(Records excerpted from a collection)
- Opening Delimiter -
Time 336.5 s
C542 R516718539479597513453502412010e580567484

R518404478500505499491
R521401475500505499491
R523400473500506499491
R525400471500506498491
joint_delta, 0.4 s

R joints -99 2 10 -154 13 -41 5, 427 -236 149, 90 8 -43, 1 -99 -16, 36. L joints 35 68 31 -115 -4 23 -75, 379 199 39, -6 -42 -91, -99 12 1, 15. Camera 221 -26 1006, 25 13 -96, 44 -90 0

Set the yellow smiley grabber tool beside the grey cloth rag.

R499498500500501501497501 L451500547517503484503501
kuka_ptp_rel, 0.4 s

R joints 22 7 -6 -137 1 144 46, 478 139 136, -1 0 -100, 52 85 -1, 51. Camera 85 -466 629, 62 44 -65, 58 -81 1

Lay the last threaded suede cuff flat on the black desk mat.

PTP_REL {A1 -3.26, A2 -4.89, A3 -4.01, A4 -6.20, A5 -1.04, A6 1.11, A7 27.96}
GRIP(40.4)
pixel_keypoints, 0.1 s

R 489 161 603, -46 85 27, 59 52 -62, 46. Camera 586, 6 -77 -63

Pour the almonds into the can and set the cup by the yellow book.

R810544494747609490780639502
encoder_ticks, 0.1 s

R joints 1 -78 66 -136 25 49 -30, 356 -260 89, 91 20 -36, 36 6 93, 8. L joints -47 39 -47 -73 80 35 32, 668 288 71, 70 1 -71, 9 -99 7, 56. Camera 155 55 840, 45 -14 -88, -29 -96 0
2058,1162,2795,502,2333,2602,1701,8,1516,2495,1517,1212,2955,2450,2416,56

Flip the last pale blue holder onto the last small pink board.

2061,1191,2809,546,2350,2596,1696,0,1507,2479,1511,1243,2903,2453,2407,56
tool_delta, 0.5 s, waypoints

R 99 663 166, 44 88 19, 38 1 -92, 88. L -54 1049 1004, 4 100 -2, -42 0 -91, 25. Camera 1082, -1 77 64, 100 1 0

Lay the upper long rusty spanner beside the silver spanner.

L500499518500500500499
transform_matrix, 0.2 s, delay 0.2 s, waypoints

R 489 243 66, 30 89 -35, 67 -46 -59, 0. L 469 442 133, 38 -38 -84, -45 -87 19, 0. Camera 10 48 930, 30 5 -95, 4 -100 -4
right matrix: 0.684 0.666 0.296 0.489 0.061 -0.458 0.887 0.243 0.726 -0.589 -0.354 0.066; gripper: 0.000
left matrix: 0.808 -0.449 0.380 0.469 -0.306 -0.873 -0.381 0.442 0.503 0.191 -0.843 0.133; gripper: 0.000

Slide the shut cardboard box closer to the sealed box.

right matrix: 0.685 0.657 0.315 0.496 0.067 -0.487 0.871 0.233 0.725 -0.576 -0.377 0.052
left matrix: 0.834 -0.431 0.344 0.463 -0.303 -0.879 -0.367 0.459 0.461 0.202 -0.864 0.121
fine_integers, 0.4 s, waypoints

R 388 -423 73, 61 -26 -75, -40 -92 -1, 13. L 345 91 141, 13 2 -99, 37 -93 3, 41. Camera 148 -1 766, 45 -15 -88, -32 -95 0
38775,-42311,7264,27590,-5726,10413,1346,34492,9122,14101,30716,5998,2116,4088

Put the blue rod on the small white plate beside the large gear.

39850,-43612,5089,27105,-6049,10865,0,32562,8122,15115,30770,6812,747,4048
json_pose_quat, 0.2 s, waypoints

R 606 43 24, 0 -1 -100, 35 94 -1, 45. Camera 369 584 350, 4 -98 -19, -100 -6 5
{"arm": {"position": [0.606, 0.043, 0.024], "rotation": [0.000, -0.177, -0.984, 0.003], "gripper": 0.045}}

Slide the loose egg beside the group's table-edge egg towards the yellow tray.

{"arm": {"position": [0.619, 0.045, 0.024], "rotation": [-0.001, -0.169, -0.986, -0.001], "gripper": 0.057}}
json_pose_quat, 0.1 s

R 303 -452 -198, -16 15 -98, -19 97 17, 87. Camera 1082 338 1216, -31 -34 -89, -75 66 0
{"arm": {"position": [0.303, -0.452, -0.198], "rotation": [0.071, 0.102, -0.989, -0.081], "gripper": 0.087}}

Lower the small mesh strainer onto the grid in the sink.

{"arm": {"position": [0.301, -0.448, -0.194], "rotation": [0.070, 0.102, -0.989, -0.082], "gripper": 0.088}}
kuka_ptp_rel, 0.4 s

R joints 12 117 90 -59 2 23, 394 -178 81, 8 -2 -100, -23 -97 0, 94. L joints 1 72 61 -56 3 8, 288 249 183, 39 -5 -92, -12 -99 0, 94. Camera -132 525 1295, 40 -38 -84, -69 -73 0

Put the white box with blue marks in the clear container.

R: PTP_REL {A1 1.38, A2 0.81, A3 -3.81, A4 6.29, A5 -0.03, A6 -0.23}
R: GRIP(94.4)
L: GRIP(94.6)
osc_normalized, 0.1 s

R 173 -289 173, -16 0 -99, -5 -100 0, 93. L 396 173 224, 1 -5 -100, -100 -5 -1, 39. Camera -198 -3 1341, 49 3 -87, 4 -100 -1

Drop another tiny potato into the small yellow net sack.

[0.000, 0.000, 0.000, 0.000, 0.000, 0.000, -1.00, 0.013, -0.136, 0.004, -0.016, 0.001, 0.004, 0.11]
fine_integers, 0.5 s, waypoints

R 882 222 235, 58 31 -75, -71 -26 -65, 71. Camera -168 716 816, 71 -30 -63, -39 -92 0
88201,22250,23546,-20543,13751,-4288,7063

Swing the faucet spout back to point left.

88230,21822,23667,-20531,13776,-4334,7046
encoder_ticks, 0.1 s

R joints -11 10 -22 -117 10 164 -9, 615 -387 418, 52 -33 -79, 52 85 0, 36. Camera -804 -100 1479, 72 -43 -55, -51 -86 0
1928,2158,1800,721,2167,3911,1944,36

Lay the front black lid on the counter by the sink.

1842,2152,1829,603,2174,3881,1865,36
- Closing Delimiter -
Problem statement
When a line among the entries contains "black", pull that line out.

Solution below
Lay the last threaded suede cuff flat on the black desk mat.
Lay the front black lid on the counter by the sink.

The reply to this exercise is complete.